Pandanganku tiba-tiba teralihkan oleh dua anak kecil yang berjalan dengan aki-kaki kecilnya tanpa alas menapaki selokan kering yang berada di sepanjang pinggir jalan. Aku perhatikan mereka, lusuh, pakaian dan kulitnya. Sepertinya mereka kakak beradik, mungkin usianya 4 tahun dan 2 tahun. Di atas kepala, Sang kakak membawa karung yang menurutku ukurannya kecil, entah apa isi karung itu. Tak lama kemudian mereka berhenti untuk beristirahat sejenak, mata mereka tertuju pada kami, mungkin dalam hati mereka bertanya “siapa orang orang ini?”. Karung itu diletakkannya di bibir selokan, karena sedikit terbuka aku pun jadi tahu karung itu berisi rumput.
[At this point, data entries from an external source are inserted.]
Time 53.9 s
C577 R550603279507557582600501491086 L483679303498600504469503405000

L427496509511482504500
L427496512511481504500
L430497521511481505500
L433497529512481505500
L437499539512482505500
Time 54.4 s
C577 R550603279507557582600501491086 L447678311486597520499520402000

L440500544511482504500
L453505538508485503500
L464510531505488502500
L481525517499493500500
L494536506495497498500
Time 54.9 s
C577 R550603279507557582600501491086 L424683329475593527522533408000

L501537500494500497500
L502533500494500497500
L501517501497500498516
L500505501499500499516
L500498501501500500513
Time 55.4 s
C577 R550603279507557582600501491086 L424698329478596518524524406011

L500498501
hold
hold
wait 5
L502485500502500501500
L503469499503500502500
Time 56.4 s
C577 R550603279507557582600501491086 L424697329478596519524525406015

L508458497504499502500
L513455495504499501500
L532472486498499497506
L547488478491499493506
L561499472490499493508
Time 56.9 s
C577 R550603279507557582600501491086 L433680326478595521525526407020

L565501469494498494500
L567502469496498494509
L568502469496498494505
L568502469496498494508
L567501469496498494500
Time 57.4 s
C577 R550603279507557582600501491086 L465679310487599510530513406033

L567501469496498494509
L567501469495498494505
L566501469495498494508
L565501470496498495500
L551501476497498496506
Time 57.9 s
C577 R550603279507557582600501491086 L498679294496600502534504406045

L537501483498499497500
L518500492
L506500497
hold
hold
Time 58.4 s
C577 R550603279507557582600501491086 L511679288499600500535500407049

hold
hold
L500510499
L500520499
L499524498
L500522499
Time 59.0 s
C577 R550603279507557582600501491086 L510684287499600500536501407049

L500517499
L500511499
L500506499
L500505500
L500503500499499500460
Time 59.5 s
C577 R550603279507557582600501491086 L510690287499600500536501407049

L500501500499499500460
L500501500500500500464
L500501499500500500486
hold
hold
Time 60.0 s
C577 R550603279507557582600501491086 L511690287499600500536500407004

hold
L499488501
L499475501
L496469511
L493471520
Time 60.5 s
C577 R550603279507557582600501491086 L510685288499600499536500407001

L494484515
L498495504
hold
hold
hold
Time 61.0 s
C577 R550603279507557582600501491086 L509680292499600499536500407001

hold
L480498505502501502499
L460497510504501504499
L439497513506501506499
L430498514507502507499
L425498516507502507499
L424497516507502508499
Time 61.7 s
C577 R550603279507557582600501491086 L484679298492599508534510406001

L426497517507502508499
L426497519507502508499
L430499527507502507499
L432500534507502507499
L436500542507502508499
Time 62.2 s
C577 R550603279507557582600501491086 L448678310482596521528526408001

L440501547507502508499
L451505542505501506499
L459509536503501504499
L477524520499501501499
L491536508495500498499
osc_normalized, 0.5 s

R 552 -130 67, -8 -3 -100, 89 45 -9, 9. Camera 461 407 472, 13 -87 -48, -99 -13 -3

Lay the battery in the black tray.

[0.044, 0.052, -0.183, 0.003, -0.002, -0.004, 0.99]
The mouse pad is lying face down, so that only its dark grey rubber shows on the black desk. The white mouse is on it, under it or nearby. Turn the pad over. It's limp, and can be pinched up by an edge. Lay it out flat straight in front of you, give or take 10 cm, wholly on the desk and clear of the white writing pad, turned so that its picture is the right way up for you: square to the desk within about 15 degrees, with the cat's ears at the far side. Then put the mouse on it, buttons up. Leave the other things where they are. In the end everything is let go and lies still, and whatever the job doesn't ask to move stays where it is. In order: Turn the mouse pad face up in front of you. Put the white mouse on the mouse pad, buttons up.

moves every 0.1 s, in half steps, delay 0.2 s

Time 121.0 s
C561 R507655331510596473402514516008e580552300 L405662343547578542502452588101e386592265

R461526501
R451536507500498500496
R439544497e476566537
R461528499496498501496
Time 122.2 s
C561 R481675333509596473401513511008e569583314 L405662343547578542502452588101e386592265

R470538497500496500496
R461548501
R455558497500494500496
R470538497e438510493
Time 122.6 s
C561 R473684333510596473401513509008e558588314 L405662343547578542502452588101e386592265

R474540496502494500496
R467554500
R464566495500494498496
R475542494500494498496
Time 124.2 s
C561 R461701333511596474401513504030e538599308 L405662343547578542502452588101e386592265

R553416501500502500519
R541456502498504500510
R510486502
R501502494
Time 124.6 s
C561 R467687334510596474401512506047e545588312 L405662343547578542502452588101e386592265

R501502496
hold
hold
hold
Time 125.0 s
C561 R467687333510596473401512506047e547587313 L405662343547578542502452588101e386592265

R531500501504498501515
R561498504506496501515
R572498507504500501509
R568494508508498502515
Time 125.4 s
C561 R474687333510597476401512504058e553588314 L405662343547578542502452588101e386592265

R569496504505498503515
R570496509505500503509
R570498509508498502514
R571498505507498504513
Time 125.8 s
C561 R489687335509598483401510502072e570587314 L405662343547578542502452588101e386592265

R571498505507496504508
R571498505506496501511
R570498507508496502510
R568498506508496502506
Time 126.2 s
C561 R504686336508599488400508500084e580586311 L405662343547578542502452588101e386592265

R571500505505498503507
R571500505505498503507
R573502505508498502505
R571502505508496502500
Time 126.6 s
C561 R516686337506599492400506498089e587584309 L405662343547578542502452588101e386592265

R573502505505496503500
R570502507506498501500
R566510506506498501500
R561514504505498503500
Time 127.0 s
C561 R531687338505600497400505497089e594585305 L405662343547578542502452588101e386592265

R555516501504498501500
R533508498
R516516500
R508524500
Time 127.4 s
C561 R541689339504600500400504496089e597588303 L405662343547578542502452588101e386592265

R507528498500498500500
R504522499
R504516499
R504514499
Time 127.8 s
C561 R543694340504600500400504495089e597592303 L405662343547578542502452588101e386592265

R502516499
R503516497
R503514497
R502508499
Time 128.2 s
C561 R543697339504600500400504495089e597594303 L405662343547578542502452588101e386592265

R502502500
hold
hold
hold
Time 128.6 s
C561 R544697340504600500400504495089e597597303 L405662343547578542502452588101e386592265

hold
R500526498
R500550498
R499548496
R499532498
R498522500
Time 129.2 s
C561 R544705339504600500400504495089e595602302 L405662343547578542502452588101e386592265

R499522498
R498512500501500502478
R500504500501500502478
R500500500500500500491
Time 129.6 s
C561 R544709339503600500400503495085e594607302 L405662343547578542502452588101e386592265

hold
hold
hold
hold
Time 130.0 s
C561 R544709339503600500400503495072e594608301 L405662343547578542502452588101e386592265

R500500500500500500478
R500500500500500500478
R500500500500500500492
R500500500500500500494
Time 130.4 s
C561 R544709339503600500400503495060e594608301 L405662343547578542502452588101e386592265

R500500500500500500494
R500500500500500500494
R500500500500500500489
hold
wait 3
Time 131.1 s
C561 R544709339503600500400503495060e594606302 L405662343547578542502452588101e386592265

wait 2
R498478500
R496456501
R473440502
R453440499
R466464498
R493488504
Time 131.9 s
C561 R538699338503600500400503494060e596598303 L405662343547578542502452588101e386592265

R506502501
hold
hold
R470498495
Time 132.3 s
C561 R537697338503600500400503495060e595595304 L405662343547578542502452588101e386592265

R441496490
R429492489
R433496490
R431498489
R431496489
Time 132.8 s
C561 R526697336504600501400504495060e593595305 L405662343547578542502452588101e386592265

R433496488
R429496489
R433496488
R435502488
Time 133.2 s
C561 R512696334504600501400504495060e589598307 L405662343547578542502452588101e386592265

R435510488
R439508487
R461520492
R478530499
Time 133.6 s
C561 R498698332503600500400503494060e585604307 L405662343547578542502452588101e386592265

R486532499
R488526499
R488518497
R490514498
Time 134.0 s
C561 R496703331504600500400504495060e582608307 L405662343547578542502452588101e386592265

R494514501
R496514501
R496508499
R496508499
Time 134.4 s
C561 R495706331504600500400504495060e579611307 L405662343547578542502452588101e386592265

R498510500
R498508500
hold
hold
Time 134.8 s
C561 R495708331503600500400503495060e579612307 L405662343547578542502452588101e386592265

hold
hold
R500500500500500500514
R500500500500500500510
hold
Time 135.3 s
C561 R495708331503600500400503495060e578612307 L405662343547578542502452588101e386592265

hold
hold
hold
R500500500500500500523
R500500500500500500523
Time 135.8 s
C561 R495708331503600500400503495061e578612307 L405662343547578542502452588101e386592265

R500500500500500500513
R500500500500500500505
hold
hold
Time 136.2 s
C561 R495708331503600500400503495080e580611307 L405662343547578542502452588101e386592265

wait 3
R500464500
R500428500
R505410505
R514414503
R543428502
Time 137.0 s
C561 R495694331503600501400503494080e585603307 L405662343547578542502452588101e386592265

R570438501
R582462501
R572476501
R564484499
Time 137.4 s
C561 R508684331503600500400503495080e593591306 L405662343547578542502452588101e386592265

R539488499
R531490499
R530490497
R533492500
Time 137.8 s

Penduduk di batara memang kebanyakan memelihara ternak diantaranya babi, sapi dan kambing. Tapi anak-anak ini masih terlalu kecil untuk mencari makanan ternak, apa lagi tanpa orang tua yang mendampingi.
Istirahat dirasa cukup, kedua balita itu akan melanjutkan perjalanannya. Sang adik berjalan duluan sedangkan sang kakak harus mengangkat barang bawaannya, terlihat sang adik berhenti dan menengok pada kakaknya yang sedang membungkukkan badan dan berusaha menaikkan kembali karung itu ke atas kepalanya. Mereka pun kembali menyusuri selokan itu, aku masih memperhatikan perjuangan mereka. Oh..... ternyata di depan sana ada kayu melintang di atas selokan yang biasa digunakan untuk menyeberang. Sampai di sana sang kakak kebingungan bagaimana cara melewati kayu itu yang ternyata lebih rendah daripada kepalanya. Akhirnya dia mendapat ide untuk naik dari selokan dengan lebih dahulu meletakkan bawaannya di bibir selokan. Kedua anak itu berhasil naik ke bibir selokan. Sang adik berjalan di depan, kakak dibelakangnya. Mereka berjalan belum begitu jauh, agak lucu juga sih kejadiannya, tapi kasian. entah ide sang kakak atau permintaan Sang adik, karung itu diletakkan di atas kepala Sang adik, adik langsung terduduk, dia masih terlalu kecil dan tidak kuat membawa karung berisi rumput yang tadinya dibawa Sang kakak. Mengerti bahwa adiknya tidak kuat,kakak pun mengambil kembali bawaan itu meski dia lelah dan sudak merasa keberatan.


Aku tak tega melihat mereka, kuhampiri mereka dan aku bawakan karung itu dengan satu tanganku saja sambil aku bertanya, “rumah kalian dimana?” kakak menunjuk mengikuti arah jalan di hadapan kami. “Mari ibu antar”, kataku. Mereka pun berjalan tanpa banyak bicara, aku tanya tapi mereka diam. Sebenernya banyak sekali yang ingin aku tanyakan pada mereka, “ orang tua kalian dimana? Kalian disuruh atau bagaimana? Atau orang tua kalian tidak ada?Dsb.” Ingin juga bertanya kepada orang tua mereka ketika sampai di rumah.
Jarak dari tempat kami bertemu k rumah mereka sekitar 200 meter. Orang tuanya keluar setelah ada panggilan dari luar, mereka tida terlihat seperti orang yang habis sibuk bekerja keras, entah apa yang mereka kerjakan di dalam rumah. Mereka terlihat binggung tidak mempersilakan duduk atau masuk ke dalam rumah, mungkin karena belum pernah melihatku sebelumnya. Suasana menjadi canggung, aku pun mengurungkan niatku untuk ngobrol dengan mereka. aku hanya mengatakan “mama saya bertemu mereka di jalan, kasian keberatan”. Yang aku dengar tidak jelas apa yang dikatakan orang tua anak-anak itu. Aku pun segera berpamitan dan kembali bergabung dengan rombongan pengambil air.
Mungkin itu cara mereka berlatih menghadapi kerasnya kehidupan di salah satu sudut pelosok negeri Indonesia ini. Semoga orang tua mereka penyayang dan mereka tumbuh menjadi tunas bangsa yang hebat. Kita yang tak pernah mengalami hal seperti itu sudah sepantasnya terus bersyukur atas kenikmatan yang telah Tuhan anugrahkan.

Terimaksih SM3T, telah membawaku melihat lebih luas kehidupan di negeri ini.